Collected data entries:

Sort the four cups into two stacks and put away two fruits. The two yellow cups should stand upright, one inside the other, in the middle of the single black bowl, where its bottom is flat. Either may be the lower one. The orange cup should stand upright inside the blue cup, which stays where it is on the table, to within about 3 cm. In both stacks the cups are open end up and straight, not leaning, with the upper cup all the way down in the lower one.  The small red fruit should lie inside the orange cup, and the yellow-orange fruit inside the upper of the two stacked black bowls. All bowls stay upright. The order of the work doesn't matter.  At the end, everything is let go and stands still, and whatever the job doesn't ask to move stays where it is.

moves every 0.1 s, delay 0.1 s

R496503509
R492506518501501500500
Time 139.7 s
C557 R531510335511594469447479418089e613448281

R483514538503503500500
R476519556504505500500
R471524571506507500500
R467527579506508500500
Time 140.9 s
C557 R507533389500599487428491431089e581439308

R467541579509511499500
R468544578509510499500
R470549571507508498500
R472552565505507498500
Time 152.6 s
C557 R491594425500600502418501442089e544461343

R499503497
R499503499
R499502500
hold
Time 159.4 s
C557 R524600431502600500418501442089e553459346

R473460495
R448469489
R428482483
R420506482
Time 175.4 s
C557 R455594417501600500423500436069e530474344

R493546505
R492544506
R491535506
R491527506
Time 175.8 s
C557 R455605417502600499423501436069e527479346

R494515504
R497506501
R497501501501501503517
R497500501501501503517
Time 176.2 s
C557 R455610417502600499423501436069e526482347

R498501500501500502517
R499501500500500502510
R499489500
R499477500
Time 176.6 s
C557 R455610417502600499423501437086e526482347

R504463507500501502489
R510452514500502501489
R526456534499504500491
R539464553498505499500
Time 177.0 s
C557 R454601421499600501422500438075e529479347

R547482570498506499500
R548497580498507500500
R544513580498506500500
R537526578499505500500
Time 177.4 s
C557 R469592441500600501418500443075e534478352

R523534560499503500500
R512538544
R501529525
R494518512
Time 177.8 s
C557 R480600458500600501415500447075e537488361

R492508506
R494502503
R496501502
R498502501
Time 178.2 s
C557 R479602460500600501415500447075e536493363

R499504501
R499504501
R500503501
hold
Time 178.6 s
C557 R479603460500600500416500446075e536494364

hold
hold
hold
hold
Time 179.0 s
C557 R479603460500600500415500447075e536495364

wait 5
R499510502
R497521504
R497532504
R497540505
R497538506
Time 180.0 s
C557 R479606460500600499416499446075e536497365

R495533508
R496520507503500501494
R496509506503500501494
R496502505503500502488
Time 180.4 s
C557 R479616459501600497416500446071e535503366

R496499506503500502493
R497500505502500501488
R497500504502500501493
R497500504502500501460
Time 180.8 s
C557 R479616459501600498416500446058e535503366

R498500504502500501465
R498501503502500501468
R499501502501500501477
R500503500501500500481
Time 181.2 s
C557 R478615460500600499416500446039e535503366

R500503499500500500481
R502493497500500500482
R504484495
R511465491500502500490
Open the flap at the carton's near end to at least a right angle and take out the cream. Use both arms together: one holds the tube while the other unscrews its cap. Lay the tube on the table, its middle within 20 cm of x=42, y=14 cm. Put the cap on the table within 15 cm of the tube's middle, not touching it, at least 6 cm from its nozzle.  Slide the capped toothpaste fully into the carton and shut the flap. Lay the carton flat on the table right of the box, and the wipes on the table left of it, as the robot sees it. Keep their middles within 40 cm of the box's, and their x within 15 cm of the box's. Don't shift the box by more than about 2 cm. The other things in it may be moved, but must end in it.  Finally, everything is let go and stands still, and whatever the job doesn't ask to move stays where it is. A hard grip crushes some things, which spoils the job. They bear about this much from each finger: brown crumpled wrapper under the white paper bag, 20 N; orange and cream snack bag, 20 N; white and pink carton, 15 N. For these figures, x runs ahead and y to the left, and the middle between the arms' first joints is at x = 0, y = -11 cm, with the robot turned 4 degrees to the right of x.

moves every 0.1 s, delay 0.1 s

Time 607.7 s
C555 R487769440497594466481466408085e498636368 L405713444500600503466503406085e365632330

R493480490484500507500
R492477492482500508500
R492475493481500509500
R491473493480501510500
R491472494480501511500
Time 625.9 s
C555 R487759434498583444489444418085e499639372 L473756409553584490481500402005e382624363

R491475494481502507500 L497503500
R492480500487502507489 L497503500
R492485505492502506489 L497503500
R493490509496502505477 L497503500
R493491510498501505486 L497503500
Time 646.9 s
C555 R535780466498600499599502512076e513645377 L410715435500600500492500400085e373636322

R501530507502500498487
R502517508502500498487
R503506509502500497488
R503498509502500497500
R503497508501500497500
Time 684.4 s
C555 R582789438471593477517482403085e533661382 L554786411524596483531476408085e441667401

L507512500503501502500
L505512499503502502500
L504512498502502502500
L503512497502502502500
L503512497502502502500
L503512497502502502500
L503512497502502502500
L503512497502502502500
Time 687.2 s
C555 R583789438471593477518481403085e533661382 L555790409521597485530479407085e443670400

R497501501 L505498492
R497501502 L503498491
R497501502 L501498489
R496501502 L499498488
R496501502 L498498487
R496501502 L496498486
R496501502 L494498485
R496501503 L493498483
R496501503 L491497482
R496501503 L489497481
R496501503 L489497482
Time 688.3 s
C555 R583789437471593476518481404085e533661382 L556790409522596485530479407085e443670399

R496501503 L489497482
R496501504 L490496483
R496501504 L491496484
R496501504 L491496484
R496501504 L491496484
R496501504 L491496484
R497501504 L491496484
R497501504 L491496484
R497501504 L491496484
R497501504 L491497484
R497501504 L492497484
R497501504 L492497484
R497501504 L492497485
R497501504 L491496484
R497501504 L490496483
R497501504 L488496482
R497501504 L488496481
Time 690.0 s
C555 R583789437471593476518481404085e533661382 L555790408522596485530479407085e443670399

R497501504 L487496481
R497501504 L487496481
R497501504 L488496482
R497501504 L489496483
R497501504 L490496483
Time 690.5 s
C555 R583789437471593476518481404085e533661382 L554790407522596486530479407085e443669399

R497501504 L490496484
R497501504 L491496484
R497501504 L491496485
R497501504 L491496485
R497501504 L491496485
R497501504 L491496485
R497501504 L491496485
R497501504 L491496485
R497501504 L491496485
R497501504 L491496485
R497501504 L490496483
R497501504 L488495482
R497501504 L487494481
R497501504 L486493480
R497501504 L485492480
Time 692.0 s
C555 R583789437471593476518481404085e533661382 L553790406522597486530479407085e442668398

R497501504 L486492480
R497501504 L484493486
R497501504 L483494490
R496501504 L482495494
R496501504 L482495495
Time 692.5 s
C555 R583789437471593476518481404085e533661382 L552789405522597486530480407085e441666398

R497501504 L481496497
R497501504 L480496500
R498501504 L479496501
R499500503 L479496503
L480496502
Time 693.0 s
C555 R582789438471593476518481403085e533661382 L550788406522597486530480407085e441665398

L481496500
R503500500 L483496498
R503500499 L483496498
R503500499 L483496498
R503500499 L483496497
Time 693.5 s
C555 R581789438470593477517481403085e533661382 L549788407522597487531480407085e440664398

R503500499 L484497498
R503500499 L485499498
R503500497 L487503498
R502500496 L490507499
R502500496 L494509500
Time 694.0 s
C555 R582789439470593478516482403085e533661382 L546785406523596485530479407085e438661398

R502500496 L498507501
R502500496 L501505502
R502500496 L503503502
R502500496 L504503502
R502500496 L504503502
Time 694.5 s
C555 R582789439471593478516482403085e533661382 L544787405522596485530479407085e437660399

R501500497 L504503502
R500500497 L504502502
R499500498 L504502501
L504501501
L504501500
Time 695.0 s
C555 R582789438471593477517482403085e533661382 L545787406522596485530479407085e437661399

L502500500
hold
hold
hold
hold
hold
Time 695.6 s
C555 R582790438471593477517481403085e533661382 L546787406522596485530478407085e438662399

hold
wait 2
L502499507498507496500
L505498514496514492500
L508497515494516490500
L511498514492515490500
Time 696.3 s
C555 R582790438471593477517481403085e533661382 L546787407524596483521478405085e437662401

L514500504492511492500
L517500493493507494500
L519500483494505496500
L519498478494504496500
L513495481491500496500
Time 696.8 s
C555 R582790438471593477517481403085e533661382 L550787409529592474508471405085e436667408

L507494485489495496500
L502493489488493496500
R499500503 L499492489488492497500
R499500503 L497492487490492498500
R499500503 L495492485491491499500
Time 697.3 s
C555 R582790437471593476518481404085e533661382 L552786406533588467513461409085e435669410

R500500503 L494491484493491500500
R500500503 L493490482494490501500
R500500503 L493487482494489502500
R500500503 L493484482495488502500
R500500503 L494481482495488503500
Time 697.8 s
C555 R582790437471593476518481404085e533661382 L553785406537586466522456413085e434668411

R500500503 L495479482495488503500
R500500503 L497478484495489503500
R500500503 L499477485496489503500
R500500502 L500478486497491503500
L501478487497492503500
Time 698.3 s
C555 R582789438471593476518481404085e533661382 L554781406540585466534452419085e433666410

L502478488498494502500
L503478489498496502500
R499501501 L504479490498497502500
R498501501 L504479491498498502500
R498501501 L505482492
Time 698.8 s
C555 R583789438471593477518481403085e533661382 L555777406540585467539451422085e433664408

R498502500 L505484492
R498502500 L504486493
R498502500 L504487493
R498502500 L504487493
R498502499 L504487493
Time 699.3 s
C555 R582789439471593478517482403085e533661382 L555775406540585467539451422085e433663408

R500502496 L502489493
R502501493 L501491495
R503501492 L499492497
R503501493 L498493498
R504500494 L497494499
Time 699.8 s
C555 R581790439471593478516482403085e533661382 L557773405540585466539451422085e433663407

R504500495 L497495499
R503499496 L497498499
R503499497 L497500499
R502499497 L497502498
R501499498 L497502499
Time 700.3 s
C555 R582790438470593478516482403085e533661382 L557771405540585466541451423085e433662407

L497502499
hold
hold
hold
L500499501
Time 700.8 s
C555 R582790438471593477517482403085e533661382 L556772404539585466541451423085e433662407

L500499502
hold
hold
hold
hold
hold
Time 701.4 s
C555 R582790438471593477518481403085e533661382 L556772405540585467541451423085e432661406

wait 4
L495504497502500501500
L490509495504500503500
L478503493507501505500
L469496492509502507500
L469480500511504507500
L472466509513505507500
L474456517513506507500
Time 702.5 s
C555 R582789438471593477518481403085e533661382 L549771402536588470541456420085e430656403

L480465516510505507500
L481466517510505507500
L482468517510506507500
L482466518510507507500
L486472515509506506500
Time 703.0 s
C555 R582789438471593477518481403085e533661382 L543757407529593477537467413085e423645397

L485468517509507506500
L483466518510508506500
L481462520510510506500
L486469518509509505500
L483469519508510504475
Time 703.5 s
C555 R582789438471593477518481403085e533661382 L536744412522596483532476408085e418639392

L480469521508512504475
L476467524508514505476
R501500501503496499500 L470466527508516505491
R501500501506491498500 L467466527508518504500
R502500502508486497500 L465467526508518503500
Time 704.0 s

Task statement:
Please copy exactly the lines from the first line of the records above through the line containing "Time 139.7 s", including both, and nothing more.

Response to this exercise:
Sort the four cups into two stacks and put away two fruits. The two yellow cups should stand upright, one inside the other, in the middle of the single black bowl, where its bottom is flat. Either may be the lower one. The orange cup should stand upright inside the blue cup, which stays where it is on the table, to within about 3 cm. In both stacks the cups are open end up and straight, not leaning, with the upper cup all the way down in the lower one.  The small red fruit should lie inside the orange cup, and the yellow-orange fruit inside the upper of the two stacked black bowls. All bowls stay upright. The order of the work doesn't matter.  At the end, everything is let go and stands still, and whatever the job doesn't ask to move stays where it is.

moves every 0.1 s, delay 0.1 s

R496503509
R492506518501501500500
Time 139.7 s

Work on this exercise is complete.